Unusual rain patterns and flooding in the Summer of 1982 led to land subsidence. It was reported in the September 6, 1982 edition of the Sichuan Daily that, "In the fourth Tuoxiang brigade, Hujia commune, Yuexi District, Kai County, more than 20 ha of land subsided; and 310 houses owned by a commune unit, a supply and marketing cooperative, 10 units and 16 commune households all subsided."

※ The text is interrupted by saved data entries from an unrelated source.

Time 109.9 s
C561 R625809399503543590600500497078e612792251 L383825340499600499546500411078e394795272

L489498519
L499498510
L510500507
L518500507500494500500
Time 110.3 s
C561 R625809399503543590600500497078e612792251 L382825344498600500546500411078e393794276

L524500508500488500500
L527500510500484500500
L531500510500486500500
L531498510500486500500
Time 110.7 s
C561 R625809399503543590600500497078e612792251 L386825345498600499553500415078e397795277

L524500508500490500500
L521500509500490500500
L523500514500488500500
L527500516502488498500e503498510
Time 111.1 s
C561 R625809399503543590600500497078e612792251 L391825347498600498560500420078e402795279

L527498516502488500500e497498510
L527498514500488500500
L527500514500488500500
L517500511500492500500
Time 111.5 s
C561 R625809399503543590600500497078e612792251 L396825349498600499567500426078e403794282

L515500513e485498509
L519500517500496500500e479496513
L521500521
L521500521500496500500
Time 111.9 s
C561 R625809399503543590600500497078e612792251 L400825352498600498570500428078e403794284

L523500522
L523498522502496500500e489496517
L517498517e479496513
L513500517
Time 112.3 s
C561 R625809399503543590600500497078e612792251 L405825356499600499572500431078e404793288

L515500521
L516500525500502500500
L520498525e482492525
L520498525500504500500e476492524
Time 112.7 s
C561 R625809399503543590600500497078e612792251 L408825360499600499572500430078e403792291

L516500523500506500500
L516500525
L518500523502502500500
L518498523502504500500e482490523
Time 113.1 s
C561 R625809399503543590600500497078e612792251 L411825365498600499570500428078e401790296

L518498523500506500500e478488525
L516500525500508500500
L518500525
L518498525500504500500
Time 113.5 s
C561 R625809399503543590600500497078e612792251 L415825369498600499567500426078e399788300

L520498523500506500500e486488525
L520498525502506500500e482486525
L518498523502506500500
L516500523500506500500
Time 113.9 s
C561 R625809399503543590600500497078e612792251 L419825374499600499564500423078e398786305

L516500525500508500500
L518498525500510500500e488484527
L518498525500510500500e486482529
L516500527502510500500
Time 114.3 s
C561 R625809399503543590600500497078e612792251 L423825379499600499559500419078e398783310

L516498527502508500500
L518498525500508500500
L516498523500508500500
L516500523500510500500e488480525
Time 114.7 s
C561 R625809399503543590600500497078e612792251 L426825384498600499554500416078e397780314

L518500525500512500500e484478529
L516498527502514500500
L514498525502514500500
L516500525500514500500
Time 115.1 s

Until 2004 the county was one of the poorest in the municipality, home to some 10% of Chongqing municipality residents that lived in poverty. The government has attempted to remedy this in recent years.

In the March 27, 2015 edition of Beijing Today, Kai County was noted as "the nation's largest exporter of migrant labor. There were 535,000 from that county in 2014, and 15 percent were older than 50. In Fengcun Village, half the villagers are migrant workers."

==Administrative divisions==
As of 2018, Kaizhou District administered seven subdistricts, twenty-six towns and seven townships.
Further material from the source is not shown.